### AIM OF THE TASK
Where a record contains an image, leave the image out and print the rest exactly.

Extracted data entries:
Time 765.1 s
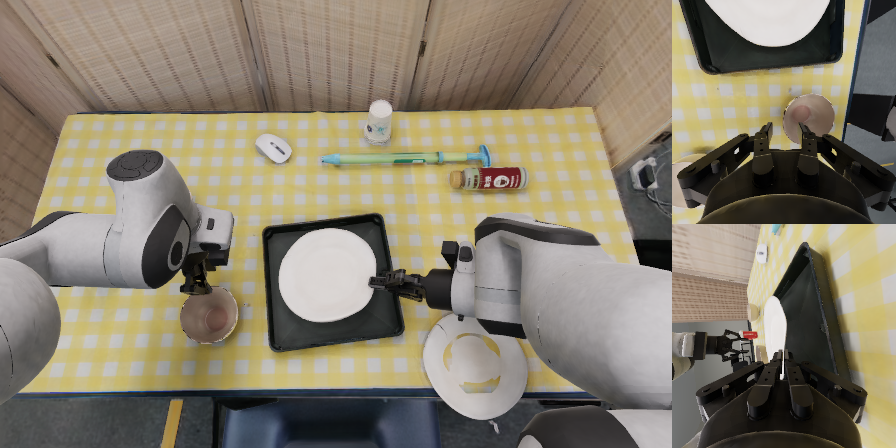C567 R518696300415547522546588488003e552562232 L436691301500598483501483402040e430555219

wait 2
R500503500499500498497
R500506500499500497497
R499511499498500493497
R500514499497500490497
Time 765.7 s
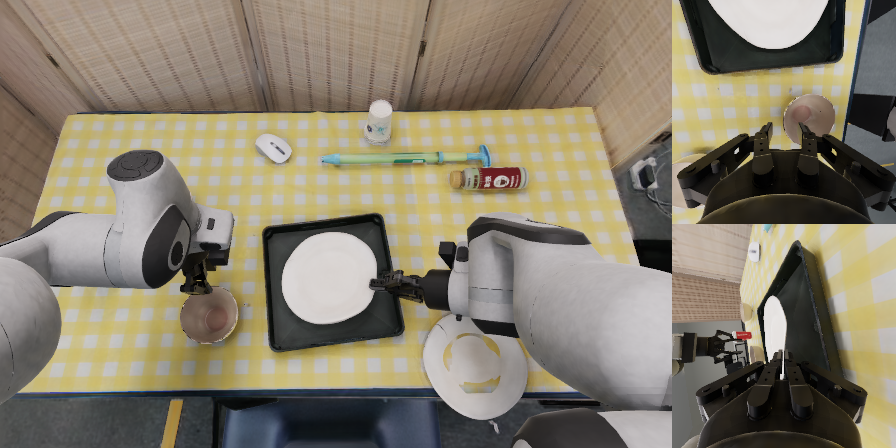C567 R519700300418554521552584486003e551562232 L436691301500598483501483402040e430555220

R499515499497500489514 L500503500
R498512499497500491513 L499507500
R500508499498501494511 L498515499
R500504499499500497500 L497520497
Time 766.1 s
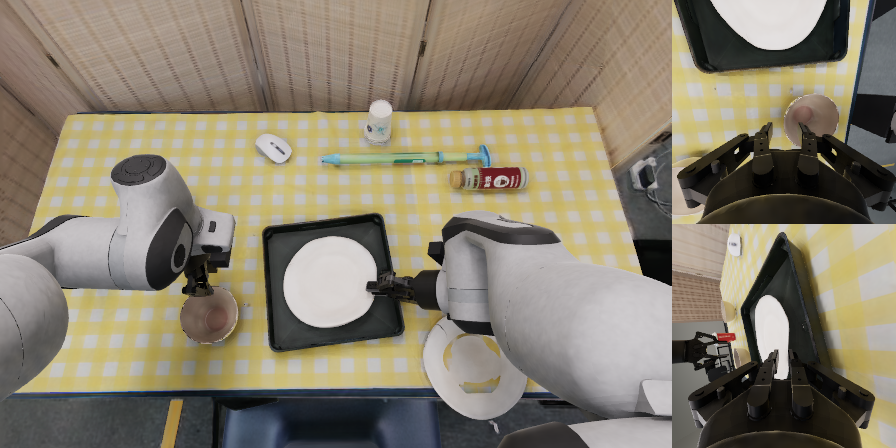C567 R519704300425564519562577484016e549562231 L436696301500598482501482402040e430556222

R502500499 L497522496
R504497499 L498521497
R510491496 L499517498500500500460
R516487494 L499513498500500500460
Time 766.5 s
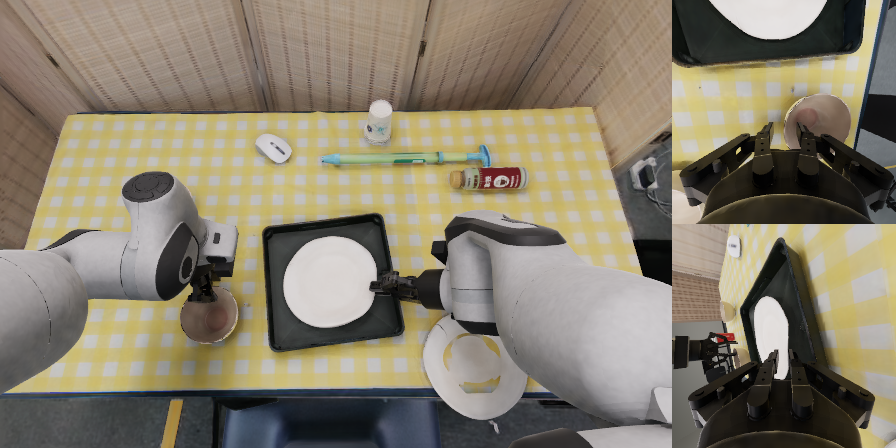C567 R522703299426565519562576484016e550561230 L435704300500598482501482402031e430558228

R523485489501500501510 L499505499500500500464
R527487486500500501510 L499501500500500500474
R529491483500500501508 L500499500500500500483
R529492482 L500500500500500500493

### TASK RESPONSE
Time 765.1 s
C567 R518696300415547522546588488003e552562232 L436691301500598483501483402040e430555219

wait 2
R500503500499500498497
R500506500499500497497
R499511499498500493497
R500514499497500490497
Time 765.7 s
C567 R519700300418554521552584486003e551562232 L436691301500598483501483402040e430555220

R499515499497500489514 L500503500
R498512499497500491513 L499507500
R500508499498501494511 L498515499
R500504499499500497500 L497520497
Time 766.1 s
C567 R519704300425564519562577484016e549562231 L436696301500598482501482402040e430556222

R502500499 L497522496
R504497499 L498521497
R510491496 L499517498500500500460
R516487494 L499513498500500500460
Time 766.5 s
C567 R522703299426565519562576484016e550561230 L435704300500598482501482402031e430558228

R523485489501500501510 L499505499500500500464
R527487486500500501510 L499501500500500500474
R529491483500500501508 L500499500500500500483
R529492482 L500500500500500500493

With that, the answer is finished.